Comments on the Quality of English LanguageThe quality of language is moderate and needs editing.
Author Response
Comments 1: The abstract needs to be enhanced to focus more on the practical implications and measurable effects of the study.
Response 1: Thank you for pointing this out. We agree with this comment. Therefore, we have revised the abstract to emphasize the practical implications and measurable outcomes of the system, particularly in real-world production environments. These changes can be found on page 1, lines 15-30.
Comments 2: The problem statement must be outlined more vividly. The introduction would be even more transparent with the statement of those particular challenges this study addresses in the case of Warehouse 4.0.
Response 2: We appreciate your suggestion. We have clarified the problem statement in the introduction, more explicitly addressing the challenges faced in Warehouse 4.0. These changes have been implemented in lines 50-70.
Comments 3: Provide more details regarding how 3D-printed models were utilized during the laboratory experiment and what kind of metrics were measured.
Response 3: Thank you for this suggestion. We have included additional details regarding the use of 3D-printed models in the laboratory experiment and provided information on the metrics that were measured. This can be found on lines 431-437.

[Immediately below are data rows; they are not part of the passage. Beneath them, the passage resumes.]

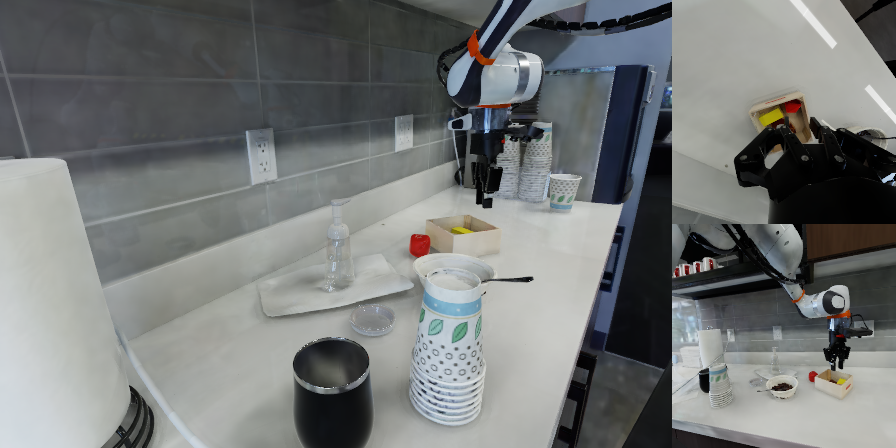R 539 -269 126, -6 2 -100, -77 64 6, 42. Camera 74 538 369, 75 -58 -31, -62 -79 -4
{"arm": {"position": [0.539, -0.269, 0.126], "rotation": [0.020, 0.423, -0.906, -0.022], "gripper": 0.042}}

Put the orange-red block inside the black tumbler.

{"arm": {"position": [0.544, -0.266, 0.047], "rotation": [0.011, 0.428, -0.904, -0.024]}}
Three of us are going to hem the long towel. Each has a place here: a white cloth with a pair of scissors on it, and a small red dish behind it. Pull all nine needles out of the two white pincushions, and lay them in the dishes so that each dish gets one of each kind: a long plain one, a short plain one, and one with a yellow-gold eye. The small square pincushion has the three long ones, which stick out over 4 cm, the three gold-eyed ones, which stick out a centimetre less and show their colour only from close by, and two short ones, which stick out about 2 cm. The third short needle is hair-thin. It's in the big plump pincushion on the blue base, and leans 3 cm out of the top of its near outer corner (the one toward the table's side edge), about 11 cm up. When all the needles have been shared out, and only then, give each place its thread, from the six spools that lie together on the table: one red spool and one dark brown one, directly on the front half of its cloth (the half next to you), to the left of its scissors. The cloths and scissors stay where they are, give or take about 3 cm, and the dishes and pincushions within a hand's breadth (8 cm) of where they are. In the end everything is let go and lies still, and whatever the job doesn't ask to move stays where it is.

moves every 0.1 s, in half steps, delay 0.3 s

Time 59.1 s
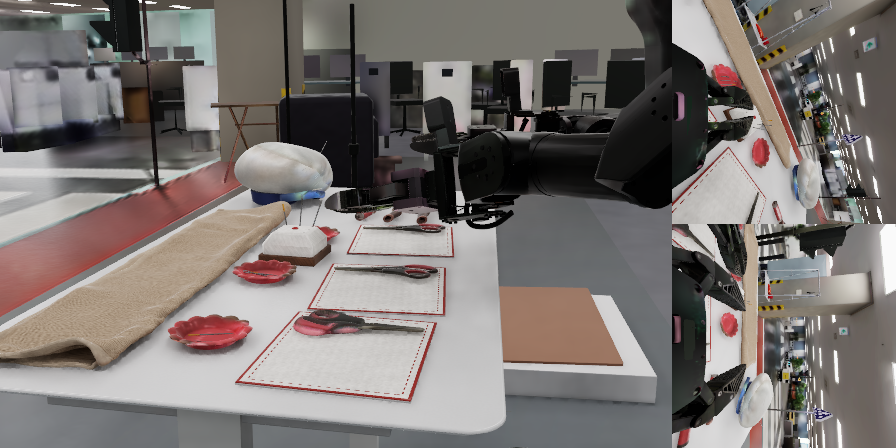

Comments 4: The implication discussions in the results section are needed. Compare critically with any existing system or methodology to clearly show the innovation and efficiency of the system proposed.

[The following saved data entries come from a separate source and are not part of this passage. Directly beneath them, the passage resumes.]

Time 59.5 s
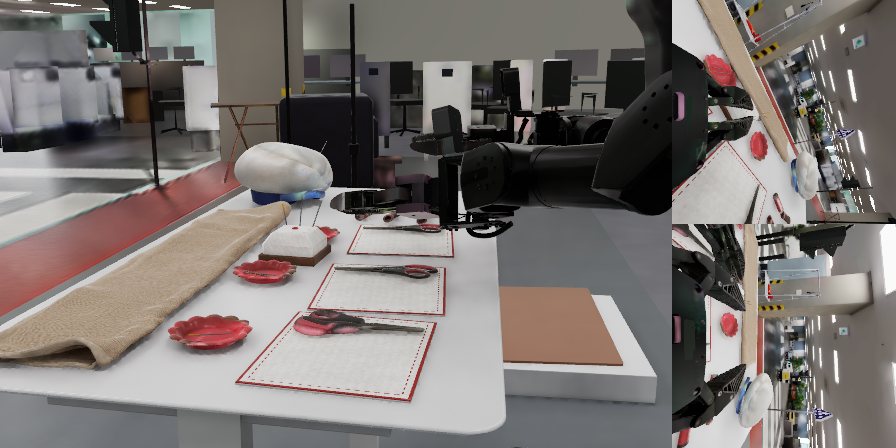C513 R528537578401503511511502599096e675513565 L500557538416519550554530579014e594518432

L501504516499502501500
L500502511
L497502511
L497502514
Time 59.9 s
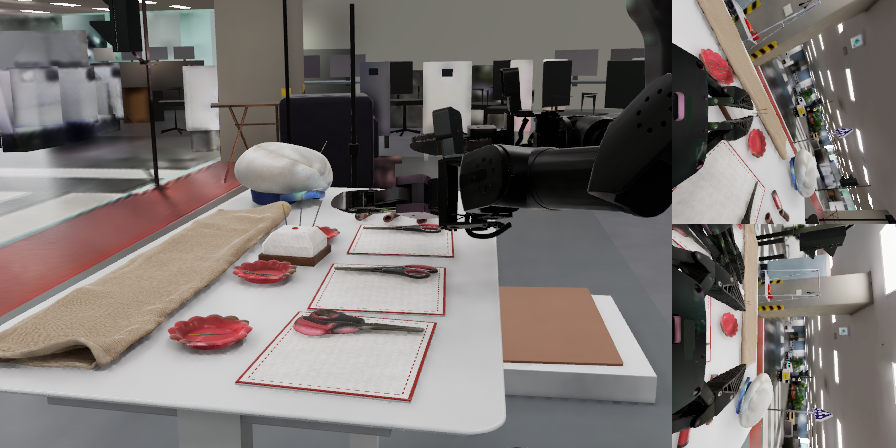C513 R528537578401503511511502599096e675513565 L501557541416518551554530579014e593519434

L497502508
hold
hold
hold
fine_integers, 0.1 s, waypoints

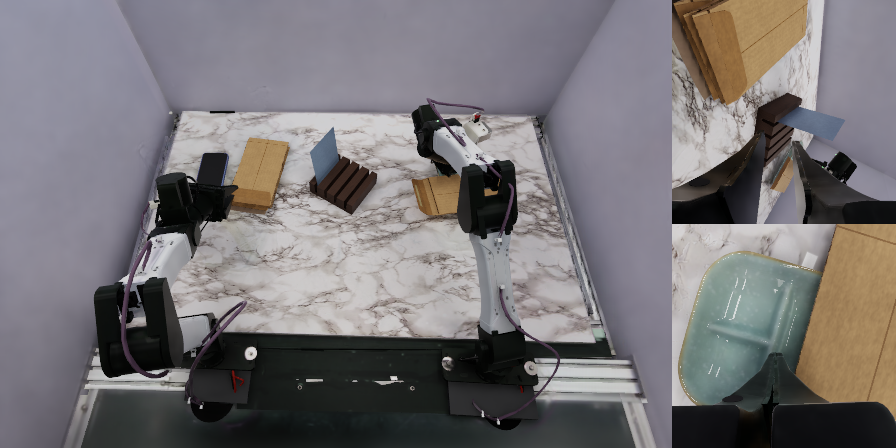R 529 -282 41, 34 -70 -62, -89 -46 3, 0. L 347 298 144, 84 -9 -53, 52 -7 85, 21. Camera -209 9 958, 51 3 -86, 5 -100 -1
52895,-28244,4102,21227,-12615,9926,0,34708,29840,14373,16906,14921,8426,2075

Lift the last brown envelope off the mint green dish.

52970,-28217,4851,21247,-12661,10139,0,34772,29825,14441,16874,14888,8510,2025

Response 4: We have expanded the discussion section to critically compare the proposed system with existing methodologies, highlighting the innovation and efficiency of our system. These additions are on lines 564-576.
Comments 5: The resolution and clarity of figures and diagrams, like Figure 1 and Figure 3, should be improved to better understand the workflow of the system architecture. Captions could be more descriptive.
Response 5: We have improved the resolution of Figures 1 and 3 and made the captions more descriptive for better clarity. These changes are reflected in the updated manuscript.
Comments 6: Figure 5 is related to the architecture of the neural network. It is better to repeat a short explanation of the critical components directly under the figure to help readers who do not know these details.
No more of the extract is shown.